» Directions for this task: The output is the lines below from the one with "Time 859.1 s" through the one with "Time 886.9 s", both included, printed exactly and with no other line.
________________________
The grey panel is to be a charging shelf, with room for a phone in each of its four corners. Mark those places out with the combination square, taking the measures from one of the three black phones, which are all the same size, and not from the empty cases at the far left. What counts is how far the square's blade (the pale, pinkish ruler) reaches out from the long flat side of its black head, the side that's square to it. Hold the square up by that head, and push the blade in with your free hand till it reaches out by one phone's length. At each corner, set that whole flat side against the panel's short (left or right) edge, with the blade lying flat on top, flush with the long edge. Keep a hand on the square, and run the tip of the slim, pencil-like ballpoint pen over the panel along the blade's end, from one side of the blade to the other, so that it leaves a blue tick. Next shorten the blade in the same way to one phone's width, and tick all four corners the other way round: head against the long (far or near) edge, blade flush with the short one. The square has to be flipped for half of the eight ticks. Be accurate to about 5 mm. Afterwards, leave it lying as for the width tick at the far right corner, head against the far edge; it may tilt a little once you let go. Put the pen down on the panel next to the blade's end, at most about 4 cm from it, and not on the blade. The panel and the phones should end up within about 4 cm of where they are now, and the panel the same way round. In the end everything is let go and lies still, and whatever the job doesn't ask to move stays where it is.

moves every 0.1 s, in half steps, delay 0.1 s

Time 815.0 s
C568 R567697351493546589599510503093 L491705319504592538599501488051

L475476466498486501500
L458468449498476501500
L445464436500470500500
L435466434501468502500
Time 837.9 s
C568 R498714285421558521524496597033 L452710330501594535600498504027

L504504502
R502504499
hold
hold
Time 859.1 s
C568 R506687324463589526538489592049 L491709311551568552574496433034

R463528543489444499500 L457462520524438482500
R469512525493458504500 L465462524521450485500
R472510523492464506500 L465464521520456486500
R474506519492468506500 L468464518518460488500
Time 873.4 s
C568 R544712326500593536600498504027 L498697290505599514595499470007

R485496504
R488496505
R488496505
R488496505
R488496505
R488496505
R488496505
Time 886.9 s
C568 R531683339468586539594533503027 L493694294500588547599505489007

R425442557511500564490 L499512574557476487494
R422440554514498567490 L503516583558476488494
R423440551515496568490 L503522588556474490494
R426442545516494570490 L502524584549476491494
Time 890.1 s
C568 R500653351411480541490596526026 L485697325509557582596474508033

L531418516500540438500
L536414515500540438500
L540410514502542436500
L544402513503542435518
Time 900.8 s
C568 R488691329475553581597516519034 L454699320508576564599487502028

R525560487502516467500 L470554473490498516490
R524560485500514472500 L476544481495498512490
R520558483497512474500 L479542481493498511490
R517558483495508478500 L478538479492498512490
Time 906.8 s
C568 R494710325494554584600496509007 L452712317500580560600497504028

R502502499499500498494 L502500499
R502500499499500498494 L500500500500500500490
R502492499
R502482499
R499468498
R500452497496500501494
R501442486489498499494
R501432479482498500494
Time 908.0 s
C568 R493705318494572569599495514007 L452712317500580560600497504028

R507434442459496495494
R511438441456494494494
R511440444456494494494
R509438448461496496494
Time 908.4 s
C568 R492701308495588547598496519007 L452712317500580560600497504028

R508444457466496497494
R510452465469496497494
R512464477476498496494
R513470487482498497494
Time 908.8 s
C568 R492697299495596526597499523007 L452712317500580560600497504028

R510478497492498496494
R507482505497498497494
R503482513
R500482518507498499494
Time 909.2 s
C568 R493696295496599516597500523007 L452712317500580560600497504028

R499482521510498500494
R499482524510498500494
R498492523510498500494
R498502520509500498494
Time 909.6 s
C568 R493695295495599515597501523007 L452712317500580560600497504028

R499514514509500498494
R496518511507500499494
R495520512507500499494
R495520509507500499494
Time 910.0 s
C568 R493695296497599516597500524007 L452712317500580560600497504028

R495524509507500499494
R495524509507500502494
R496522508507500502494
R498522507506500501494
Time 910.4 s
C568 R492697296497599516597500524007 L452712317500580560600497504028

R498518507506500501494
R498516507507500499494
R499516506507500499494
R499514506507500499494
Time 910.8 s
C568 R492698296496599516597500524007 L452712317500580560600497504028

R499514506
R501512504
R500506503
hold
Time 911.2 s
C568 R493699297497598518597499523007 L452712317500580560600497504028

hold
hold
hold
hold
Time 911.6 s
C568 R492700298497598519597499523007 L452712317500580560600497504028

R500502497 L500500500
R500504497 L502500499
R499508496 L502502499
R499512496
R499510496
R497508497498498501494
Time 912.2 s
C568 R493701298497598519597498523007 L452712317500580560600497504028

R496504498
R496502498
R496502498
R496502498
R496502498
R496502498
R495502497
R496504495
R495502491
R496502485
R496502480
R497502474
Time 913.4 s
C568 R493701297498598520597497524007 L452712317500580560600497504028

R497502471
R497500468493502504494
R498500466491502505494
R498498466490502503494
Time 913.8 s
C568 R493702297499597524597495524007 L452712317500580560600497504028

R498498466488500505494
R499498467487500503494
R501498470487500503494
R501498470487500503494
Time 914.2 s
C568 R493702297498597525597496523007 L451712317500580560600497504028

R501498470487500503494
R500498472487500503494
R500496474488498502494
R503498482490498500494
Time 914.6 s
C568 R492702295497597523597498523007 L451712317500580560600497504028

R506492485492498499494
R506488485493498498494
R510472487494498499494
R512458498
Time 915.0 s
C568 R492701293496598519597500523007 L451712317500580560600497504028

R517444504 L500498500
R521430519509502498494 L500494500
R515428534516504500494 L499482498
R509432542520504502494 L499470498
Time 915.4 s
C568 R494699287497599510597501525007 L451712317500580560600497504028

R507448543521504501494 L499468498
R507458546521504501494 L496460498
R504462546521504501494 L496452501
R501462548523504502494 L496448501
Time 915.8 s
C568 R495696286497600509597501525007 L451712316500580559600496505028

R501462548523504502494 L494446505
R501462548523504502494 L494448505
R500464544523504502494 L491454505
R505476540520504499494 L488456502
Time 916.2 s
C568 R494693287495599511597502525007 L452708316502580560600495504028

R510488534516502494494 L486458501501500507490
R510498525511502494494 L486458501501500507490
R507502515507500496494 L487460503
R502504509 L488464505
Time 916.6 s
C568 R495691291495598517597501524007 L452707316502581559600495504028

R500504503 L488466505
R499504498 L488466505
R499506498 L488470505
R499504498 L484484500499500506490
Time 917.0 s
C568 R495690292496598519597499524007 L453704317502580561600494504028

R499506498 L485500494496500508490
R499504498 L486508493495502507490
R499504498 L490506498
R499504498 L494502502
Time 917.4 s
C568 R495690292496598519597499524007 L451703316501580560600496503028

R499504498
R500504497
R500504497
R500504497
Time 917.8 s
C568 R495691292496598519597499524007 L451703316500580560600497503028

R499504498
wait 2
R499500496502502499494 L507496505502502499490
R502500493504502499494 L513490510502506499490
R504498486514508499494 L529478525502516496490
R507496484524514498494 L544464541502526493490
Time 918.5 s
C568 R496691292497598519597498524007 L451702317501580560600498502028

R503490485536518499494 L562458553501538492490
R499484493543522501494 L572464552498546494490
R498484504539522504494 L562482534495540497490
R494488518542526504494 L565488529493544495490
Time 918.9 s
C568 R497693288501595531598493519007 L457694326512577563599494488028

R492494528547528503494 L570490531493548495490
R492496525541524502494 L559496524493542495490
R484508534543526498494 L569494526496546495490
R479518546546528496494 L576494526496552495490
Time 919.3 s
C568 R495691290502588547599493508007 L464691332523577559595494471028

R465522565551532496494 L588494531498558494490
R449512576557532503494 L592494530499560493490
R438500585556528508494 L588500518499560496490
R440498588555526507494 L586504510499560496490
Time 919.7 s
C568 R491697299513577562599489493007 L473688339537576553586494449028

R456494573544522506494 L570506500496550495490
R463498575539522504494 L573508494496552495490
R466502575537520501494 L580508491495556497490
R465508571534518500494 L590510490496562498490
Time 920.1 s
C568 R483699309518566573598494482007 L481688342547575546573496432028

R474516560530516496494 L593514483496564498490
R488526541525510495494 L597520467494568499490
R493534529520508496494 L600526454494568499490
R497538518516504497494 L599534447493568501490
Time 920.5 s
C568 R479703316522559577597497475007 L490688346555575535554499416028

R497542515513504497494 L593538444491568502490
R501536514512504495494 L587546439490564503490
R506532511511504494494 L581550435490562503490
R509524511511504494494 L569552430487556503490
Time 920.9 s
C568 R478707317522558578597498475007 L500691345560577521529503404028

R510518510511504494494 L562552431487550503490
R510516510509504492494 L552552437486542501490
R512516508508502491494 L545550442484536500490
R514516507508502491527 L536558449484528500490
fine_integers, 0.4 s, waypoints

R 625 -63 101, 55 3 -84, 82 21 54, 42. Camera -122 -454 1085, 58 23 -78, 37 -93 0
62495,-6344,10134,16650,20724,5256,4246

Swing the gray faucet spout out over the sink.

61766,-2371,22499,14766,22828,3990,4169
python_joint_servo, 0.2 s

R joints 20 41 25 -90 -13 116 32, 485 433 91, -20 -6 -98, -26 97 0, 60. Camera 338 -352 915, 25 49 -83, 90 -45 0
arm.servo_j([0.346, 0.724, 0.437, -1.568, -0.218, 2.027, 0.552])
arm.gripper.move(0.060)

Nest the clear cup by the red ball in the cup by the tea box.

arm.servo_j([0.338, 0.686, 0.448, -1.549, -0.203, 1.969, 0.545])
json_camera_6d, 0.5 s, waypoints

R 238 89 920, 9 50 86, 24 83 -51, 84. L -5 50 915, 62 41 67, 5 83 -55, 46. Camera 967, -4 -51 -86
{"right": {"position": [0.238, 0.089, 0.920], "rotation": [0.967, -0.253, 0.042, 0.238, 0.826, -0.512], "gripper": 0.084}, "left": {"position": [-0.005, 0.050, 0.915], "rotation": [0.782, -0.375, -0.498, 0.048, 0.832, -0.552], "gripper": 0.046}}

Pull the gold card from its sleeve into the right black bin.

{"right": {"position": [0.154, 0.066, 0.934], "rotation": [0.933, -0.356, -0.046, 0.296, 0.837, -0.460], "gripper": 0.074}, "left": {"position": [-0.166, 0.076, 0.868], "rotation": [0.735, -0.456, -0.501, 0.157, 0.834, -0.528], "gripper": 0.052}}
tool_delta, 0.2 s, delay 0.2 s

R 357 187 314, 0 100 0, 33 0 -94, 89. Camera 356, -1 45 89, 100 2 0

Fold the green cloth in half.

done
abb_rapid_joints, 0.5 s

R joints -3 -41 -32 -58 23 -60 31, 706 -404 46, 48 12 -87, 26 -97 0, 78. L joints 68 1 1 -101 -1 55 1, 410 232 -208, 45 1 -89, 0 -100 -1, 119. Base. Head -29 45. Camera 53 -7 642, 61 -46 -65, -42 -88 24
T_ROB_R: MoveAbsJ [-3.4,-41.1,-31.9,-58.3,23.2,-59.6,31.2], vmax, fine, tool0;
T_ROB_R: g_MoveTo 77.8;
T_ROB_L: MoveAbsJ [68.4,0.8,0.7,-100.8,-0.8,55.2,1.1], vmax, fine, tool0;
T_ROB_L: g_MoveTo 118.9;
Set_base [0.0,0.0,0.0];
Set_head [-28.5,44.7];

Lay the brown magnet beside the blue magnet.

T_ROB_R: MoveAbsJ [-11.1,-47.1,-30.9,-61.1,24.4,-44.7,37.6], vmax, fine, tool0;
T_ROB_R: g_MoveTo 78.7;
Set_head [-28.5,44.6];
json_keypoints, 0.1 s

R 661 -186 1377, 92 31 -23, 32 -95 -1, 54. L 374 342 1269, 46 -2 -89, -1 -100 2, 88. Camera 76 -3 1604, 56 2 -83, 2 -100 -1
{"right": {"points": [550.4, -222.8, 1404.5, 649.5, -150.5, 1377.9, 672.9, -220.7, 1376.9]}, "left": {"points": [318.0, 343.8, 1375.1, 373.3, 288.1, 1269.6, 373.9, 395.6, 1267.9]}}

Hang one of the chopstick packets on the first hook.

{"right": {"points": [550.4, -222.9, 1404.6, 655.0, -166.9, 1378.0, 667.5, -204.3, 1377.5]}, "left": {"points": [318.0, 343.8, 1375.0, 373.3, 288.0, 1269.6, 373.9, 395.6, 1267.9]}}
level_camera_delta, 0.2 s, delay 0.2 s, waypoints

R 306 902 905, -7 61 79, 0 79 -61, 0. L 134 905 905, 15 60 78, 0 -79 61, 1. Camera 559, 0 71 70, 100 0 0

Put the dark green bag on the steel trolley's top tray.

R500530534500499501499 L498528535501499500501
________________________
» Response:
Time 859.1 s
C568 R506687324463589526538489592049 L491709311551568552574496433034

R463528543489444499500 L457462520524438482500
R469512525493458504500 L465462524521450485500
R472510523492464506500 L465464521520456486500
R474506519492468506500 L468464518518460488500
Time 873.4 s
C568 R544712326500593536600498504027 L498697290505599514595499470007

R485496504
R488496505
R488496505
R488496505
R488496505
R488496505
R488496505
Time 886.9 s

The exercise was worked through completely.